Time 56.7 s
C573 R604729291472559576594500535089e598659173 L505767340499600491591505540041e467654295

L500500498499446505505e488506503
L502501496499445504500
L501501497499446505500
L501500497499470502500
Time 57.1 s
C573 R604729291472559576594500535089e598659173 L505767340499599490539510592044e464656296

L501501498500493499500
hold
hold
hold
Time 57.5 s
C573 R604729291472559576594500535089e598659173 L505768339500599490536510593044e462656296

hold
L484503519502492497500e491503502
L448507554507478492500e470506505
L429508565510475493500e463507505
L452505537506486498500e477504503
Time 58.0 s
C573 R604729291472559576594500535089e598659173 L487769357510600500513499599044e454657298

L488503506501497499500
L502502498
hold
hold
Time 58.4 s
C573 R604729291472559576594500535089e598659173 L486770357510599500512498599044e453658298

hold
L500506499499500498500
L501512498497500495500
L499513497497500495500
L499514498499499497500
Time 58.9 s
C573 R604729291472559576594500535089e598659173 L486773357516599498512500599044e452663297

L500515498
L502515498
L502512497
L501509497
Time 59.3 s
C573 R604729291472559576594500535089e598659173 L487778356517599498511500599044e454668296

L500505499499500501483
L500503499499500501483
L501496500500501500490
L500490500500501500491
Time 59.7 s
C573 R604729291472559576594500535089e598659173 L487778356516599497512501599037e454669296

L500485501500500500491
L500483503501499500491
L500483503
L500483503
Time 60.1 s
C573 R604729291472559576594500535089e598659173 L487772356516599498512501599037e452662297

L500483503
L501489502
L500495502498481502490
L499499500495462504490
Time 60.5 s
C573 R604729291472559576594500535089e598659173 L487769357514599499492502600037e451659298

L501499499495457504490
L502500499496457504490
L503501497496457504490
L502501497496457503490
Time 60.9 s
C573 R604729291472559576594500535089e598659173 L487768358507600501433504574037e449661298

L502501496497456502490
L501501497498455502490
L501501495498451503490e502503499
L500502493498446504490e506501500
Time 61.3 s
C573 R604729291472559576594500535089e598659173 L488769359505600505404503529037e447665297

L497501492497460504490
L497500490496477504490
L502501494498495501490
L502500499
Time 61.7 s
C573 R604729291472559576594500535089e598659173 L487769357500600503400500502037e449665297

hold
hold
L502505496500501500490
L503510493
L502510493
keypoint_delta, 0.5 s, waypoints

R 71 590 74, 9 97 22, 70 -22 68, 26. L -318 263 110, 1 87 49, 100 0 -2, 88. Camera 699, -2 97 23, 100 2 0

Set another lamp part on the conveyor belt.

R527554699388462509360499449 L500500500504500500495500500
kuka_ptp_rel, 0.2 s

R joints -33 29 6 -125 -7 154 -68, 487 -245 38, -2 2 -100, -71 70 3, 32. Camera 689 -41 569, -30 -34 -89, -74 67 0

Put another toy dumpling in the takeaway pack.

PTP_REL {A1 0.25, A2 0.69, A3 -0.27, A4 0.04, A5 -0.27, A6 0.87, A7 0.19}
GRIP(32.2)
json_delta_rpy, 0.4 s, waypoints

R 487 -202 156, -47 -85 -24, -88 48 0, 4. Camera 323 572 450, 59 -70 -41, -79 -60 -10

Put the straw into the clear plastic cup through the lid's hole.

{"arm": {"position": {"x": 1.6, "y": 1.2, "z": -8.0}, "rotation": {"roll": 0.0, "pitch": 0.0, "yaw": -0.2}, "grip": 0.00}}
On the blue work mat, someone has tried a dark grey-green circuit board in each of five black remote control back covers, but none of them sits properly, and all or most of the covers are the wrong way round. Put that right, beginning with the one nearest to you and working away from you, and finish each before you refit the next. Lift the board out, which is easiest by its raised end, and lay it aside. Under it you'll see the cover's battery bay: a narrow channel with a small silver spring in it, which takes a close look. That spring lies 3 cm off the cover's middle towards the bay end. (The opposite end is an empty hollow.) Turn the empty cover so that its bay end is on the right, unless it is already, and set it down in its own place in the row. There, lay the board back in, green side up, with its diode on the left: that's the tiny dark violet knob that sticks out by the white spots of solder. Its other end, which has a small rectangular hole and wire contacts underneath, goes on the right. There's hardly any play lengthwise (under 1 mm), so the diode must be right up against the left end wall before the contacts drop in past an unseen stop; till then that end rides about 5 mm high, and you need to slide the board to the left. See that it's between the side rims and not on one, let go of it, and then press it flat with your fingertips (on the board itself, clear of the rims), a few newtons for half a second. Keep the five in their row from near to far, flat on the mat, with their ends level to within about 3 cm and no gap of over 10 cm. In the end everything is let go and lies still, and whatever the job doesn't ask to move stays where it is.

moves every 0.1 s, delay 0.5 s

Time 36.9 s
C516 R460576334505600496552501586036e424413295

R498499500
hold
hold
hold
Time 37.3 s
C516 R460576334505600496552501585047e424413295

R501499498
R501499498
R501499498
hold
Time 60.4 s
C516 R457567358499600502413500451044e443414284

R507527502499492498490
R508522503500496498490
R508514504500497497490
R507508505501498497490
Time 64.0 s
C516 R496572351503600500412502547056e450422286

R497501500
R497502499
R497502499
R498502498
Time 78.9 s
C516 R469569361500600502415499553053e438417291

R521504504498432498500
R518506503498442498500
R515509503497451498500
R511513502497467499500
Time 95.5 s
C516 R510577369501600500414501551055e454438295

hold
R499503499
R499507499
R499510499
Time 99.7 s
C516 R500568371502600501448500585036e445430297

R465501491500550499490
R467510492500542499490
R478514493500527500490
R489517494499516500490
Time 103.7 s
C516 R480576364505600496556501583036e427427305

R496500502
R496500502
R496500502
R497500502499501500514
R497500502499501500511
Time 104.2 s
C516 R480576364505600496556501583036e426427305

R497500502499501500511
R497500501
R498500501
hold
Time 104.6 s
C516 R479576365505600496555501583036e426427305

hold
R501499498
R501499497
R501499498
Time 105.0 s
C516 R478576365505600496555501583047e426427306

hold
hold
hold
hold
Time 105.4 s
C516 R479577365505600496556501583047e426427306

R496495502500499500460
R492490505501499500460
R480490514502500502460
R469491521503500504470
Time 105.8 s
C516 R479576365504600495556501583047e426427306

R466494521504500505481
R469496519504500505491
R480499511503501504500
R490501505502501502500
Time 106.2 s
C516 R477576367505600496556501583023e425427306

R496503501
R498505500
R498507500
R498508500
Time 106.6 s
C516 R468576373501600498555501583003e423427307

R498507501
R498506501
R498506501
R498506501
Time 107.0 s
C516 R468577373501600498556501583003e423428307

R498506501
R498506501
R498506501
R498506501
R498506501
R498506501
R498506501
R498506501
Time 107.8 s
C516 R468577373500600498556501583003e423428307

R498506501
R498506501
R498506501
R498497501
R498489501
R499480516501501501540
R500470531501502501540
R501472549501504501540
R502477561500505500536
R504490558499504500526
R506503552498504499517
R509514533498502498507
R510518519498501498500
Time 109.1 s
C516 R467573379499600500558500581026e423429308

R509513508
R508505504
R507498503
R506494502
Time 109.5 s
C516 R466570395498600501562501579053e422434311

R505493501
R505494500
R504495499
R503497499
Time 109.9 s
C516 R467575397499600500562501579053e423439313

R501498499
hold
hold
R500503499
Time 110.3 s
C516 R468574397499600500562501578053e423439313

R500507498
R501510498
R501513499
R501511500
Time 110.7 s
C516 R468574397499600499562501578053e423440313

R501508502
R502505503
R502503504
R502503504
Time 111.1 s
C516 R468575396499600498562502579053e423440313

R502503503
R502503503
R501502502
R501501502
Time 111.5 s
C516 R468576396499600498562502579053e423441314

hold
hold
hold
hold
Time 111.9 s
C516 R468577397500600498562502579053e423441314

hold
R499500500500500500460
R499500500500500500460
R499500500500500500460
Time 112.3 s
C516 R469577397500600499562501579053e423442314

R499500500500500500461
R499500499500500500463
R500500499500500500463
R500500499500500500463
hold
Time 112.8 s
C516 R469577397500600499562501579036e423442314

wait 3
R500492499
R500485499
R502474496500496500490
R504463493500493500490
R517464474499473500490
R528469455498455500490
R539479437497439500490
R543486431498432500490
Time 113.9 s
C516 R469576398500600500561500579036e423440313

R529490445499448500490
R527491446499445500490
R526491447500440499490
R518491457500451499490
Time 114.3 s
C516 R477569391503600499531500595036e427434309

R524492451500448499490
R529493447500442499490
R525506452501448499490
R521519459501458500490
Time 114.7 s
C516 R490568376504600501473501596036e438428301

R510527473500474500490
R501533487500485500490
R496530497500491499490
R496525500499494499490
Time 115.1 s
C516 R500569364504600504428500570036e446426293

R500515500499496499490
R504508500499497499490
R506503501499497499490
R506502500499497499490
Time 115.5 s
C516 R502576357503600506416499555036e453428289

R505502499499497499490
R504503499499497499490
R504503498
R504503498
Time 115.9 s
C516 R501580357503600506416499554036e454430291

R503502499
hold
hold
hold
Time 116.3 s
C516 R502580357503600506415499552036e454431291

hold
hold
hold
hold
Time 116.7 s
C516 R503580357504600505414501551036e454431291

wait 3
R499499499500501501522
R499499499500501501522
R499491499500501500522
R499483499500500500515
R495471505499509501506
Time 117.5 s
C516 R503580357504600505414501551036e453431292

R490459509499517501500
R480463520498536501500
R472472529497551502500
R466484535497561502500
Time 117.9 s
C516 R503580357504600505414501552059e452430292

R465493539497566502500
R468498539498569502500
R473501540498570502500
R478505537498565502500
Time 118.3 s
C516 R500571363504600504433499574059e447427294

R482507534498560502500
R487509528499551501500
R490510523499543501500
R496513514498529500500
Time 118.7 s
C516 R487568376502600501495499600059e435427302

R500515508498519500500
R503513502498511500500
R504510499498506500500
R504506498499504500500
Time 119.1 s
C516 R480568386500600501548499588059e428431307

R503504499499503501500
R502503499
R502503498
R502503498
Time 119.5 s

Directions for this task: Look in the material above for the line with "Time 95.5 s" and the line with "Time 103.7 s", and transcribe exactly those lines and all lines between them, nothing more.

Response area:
Time 95.5 s
C516 R510577369501600500414501551055e454438295

hold
R499503499
R499507499
R499510499
Time 99.7 s
C516 R500568371502600501448500585036e445430297

R465501491500550499490
R467510492500542499490
R478514493500527500490
R489517494499516500490
Time 103.7 s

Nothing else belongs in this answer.